The surface treatment agent used in each of Examples and Comparative
Examples was applied to the release-treated surface of a release-treated polyethylene terephthalate film, and dried at 100° ° C. for 1 minute to obtain the 25 μm-thick surface treatment layer. Then, a curing reaction was performed. Thereafter, the surface treatment layer was die-cut into a sample having a width of 3 mm and a length of 7 mm. The storage modulus E′ was measured in tensile mode using a viscoelasticity measuring device (RSA-3, made by TA Instruments) under the following conditions to obtain the storage modulus E′ when the temperature reached at 180° C.

- Frequency: f=1 Hz
- Temperature: 30 to 180° C.
- Temperature rising rate: 5° C./min
- Distance between chucks: 10 mm

REFERENCE SIGNS LIST

1: base material layer, 1 a: cushion layer, 1 b: surface treatment layer, 1 c: barrier layer, 2: adhesive layer, 2 a: opening part, 2 b: sealed space, 3: ring frame, 3 a: opening part, 4: semiconductor wafer, 4 a: outer peripheral part, 4 b: backside 5: convex part, 6: decompression unit, 6 a: decompression hole, 7: support film 8: curable resin, 9: energy ray, 10: adhesive sheet, 11: base material sheet, 16: decompression chamber, 18: cured resin

Claims

1. An adhesive sheet for back grinding of a semiconductor wafer having a convex part, comprising: a base material layer; and an adhesive layer provided on the base material layer, wherein:

the adhesive layer comprises an opening part having a diameter smaller than a diameter of the semiconductor wafer;

the adhesive layer is adhered to an outer peripheral part of the semiconductor wafer so that the convex part of the semiconductor wafer is placed in the opening part;

the adhesive layer is configured so that the convex part is protected by the base material layer with the semiconductor wafer adhered to the adhesive layer;

the base material layer comprises a cushion layer and a surface treatment layer provided thereon;

the adhesive layer is provided on the surface treatment layer;

the surface treatment layer is formed of an acrylic resin composition containing an acrylic resin;

the acrylic resin is cross-linked by light irradiation or heating; and

the adhesive layer is formed of an acrylic resin composition containing an acrylic resin.

2. The adhesive sheet of claim 1, wherein a storage modulus of the surface treatment layer at 180° C. is 1.0×10⁴Pa to 1.0×10⁸Pa.

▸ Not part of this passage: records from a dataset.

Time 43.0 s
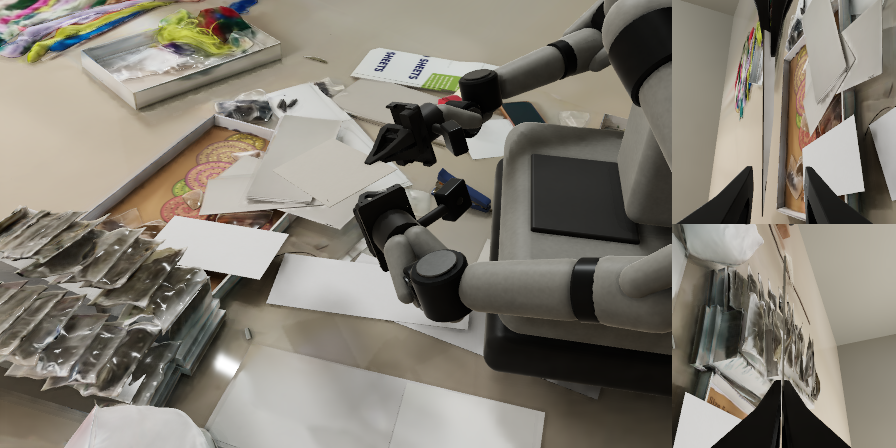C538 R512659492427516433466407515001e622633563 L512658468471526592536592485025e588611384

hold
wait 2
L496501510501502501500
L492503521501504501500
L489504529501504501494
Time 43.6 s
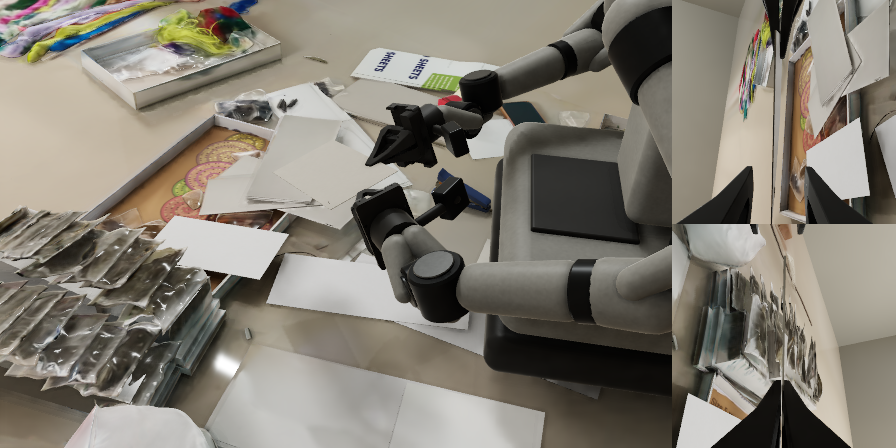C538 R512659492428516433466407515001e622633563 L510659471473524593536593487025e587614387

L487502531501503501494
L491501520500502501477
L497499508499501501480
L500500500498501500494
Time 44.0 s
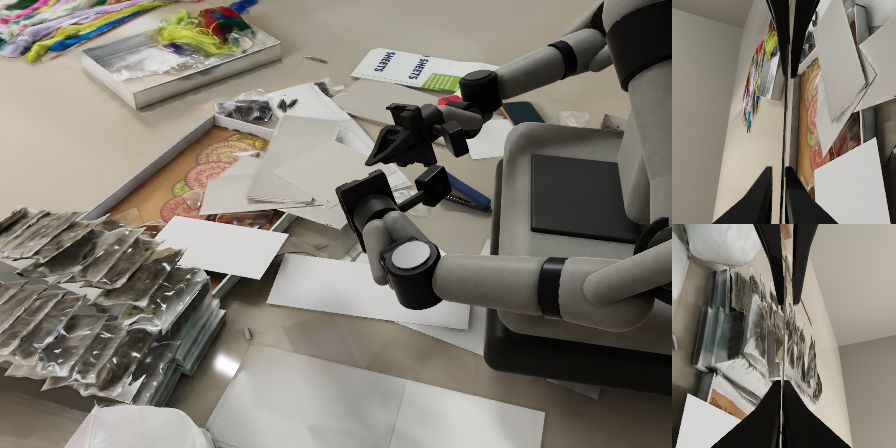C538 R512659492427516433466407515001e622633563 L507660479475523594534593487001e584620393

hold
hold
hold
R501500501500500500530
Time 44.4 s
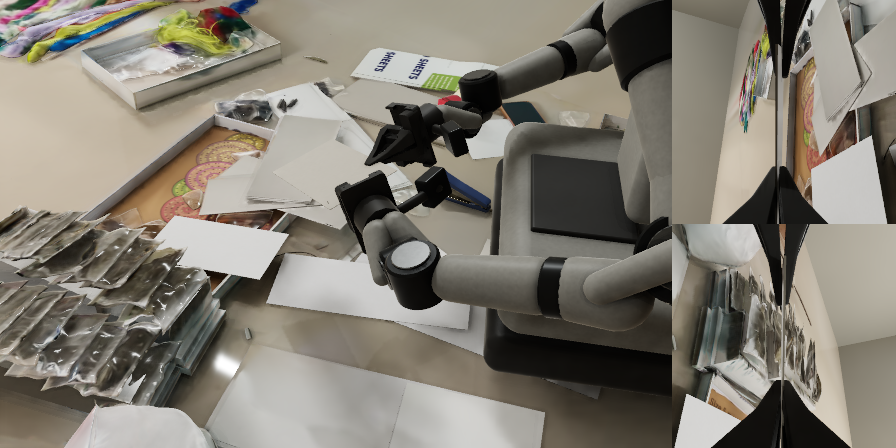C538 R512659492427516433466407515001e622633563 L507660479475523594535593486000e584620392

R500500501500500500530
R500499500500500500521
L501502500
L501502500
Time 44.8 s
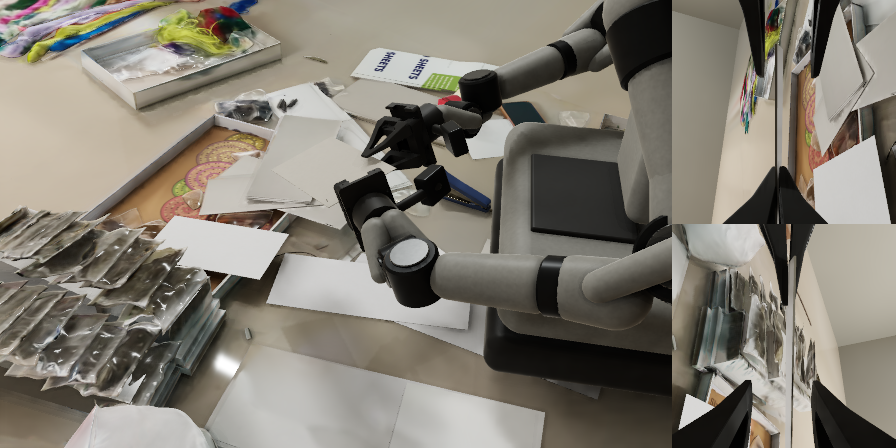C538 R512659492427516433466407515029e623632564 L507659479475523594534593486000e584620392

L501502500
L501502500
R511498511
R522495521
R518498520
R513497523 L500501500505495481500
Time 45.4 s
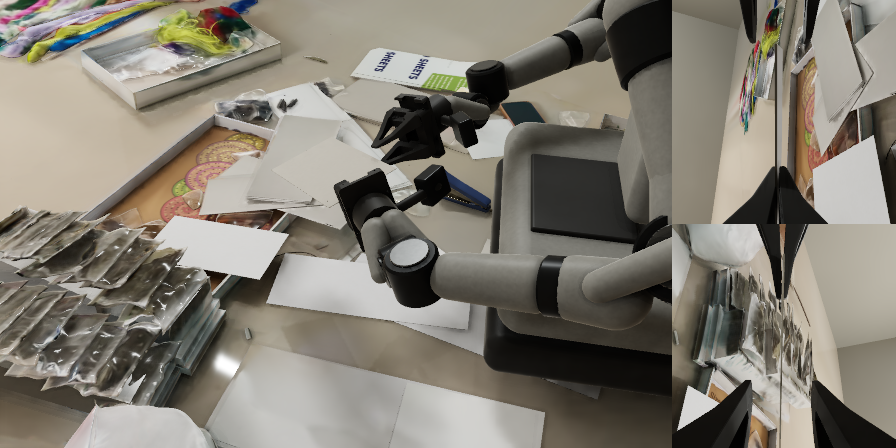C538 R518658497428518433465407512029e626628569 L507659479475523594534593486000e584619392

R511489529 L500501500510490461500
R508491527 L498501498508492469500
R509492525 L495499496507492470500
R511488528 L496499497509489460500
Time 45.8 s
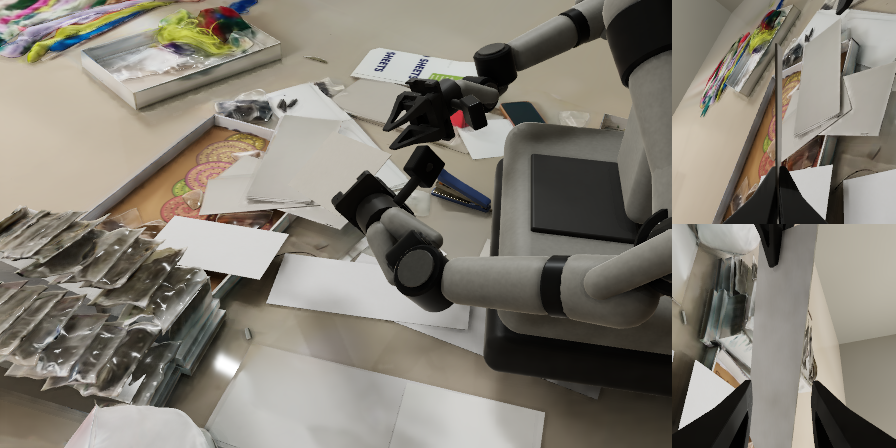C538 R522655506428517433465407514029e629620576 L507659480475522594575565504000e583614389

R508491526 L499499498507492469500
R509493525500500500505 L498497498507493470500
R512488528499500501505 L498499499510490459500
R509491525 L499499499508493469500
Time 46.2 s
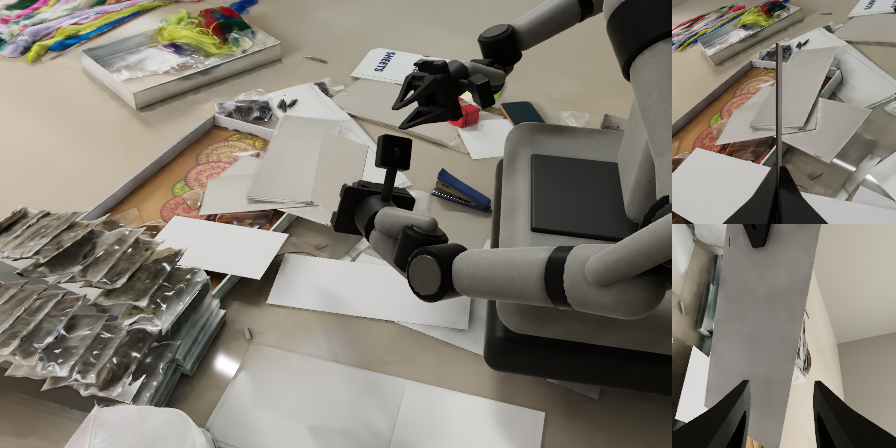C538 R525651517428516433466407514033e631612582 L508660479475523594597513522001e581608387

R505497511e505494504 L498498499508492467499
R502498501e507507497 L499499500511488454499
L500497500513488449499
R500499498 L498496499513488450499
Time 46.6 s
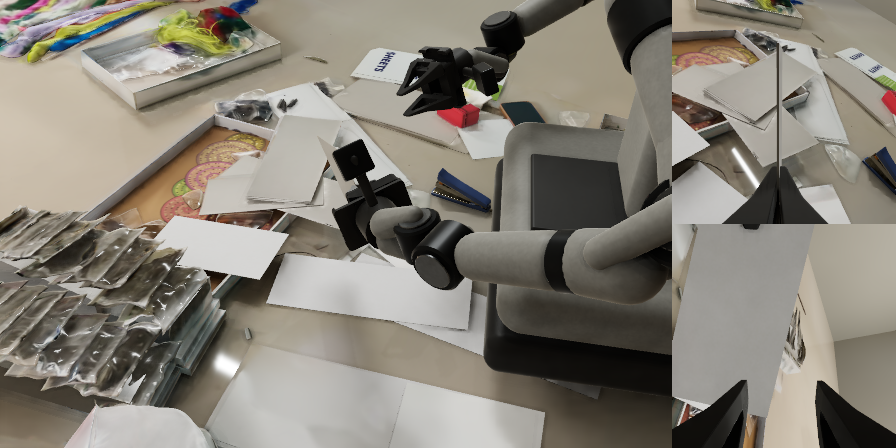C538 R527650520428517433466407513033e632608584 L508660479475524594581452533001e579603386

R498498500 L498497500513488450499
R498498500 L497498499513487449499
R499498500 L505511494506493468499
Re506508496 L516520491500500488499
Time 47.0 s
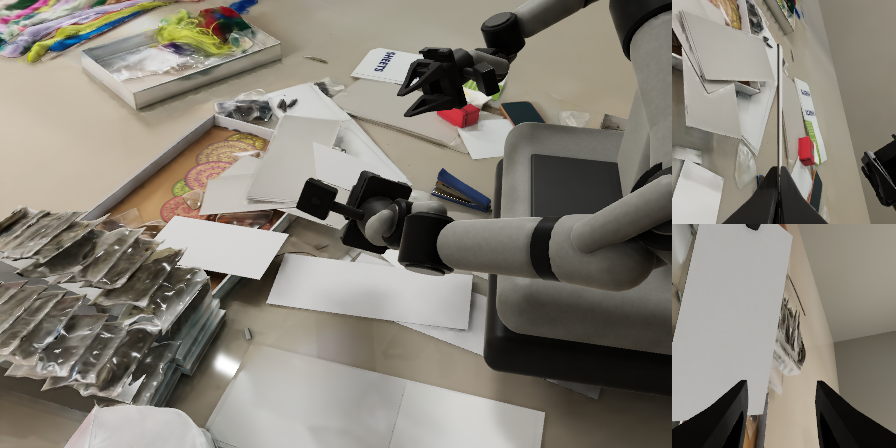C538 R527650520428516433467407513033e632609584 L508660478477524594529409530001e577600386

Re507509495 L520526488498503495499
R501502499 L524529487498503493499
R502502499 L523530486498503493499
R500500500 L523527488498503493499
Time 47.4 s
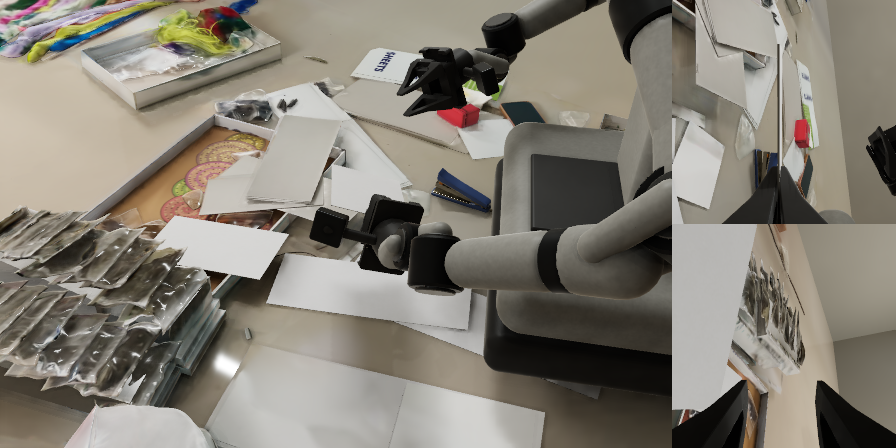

3. The adhesive sheet of claim 1, wherein the convex part is protected by being embedded in the base material layer.

4. The adhesive sheet of claim 1, wherein the semiconductor wafer is adhered to the adhesive layer under reduced pressure.

5. The adhesive sheet of claim 1, wherein an adhesive force measured in accordance with JIS Z0237 at 23° C. between the base material layer and the semiconductor wafer after heating the semiconductor wafer to which the base material layer of a test piece cut from the adhesive sheet is adhered for 1 minute at 100° C. and cooling to room temperature is lower than 6 N/200 mm.

6. A method for manufacturing a semiconductor wafer using the adhesive sheet of claim 1, comprising: a frame adhering step; a wafer adhering step; a heating step; a cutting step; a resin curing step; and a grinding step, wherein:

in the frame adhering step, the adhesive sheet is adhered to a ring frame;

in the wafer adhering step, the adhesive sheet is adhered to the outer peripheral part of the semiconductor wafer under reduced pressure, the outer peripheral part on a surface of the semiconductor wafer where the convex part is provided;

in the heating step, the base material layer is heated;

in the cutting step, the adhesive sheet is cut along an outer periphery of the semiconductor wafer;

in the resin curing step, the base material layer is brought in contact with a curable resin after the wafer adhering step, and the curable resin is cured in that state; and

in the grinding step, a backside of the semiconductor wafer is ground.

7. A base material sheet, comprising: a cushion layer; and a surface treatment layer provided thereon, wherein:

the surface treatment layer is formed of an acrylic resin composition containing an acrylic resin; and

the acrylic resin is cross-linked by light irradiation or heating.

8. The base material sheet of claim 7, wherein a storage modulus of the surface treatment layer at 180° C. is 1.0×10⁴Pa to 1.0×10⁸Pa.